Please have a look at #30726 for an alternative fix -- IMO, the root source of problems is the ASR pipeline doing a redundant operation, and not in generate :)

I hope you don't mind me crashing into the issue 🙌 (I only noticed this PR after opening #30726, when trying to link all related issues)

sanchit-gandhi

Pipeline changes LGTM, just some minor suggestions regarding the slow tests. Would love a second opinion from generate expert @gante on the assistant model validation!

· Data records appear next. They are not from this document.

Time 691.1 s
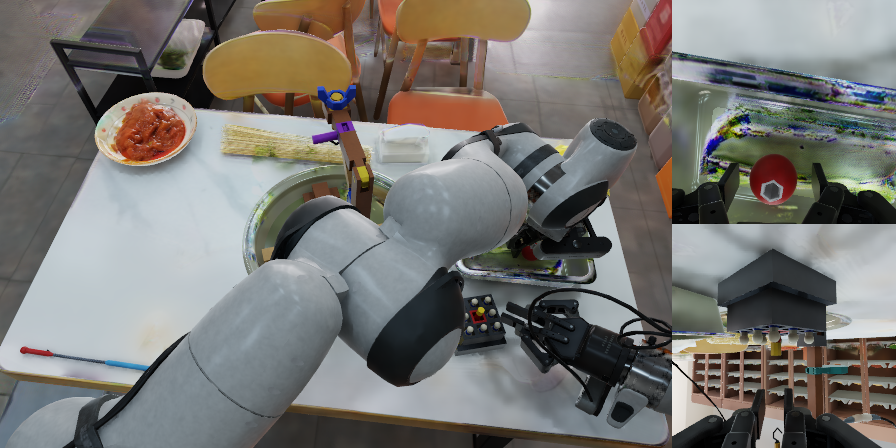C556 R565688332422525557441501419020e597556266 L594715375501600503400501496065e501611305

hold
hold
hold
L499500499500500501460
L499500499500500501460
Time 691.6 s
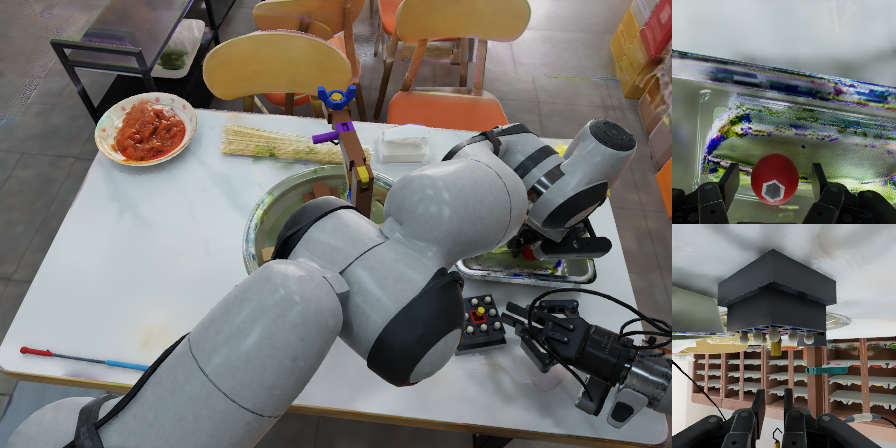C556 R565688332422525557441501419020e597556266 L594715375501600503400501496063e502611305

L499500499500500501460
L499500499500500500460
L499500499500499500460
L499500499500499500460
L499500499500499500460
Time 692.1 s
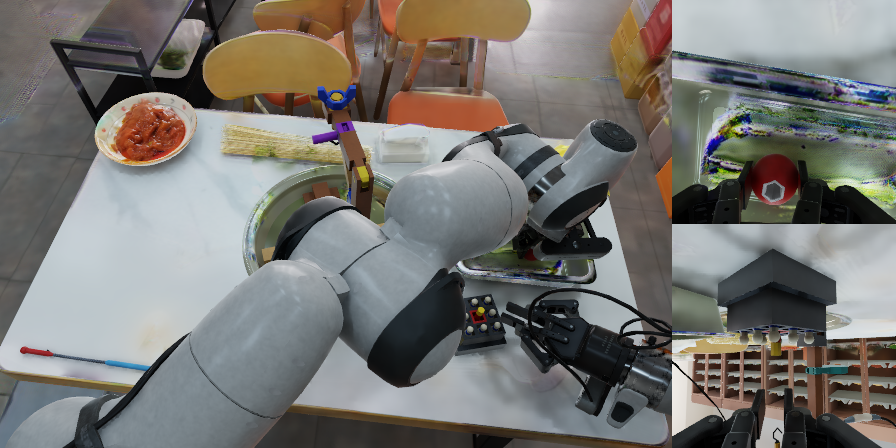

src/transformers/generation/utils.py

tests/pipelines/test_pipelines_automatic_speech_recognition.py

kamilakesbi · 2024-05-14T09:53:05Z

I think this PR is ready to be merged!

cc @amyeroberts @gante if you want to have a look ;)

amyeroberts

Thanks for working on this!

I've just done a quick pass over and have some outstanding Qs. I'll review again once @gante has confirmed the update to the generation validation is OK

src/transformers/generation/utils.py

tests/pipelines/test_pipelines_automatic_speech_recognition.py

gante

LGTM, thank you for fixing! 💪 I've added a few minor nits to help with readability.

(I see that you've included the diff from #30726, I'm going to close that PR :D)

src/transformers/generation/utils.py

kamilakesbi · 2024-05-20T12:33:58Z

Thanks @gante for the review :)
@amyeroberts could you please merge this PR ?

amyeroberts · 2024-05-20T16:45:18Z

@kamilakesbi It still needs a final core maintainer review and approval before merge (+ resolution of conflicts) :). I'll review now

amyeroberts

Thanks for adding and iterating on this!

Only thing left to add are tests for _validate_assistant - there should be tests making sure that it correctly raises exceptions for the two cases it's checking for

kamilakesbi · 2024-05-21T15:04:43Z

hi @amyeroberts, I've added a slow test which pass :) I think quality checks fails are unrelated to this PR, and will be fixed by #30932.

amyeroberts

Thanks for adding the tests - looks great!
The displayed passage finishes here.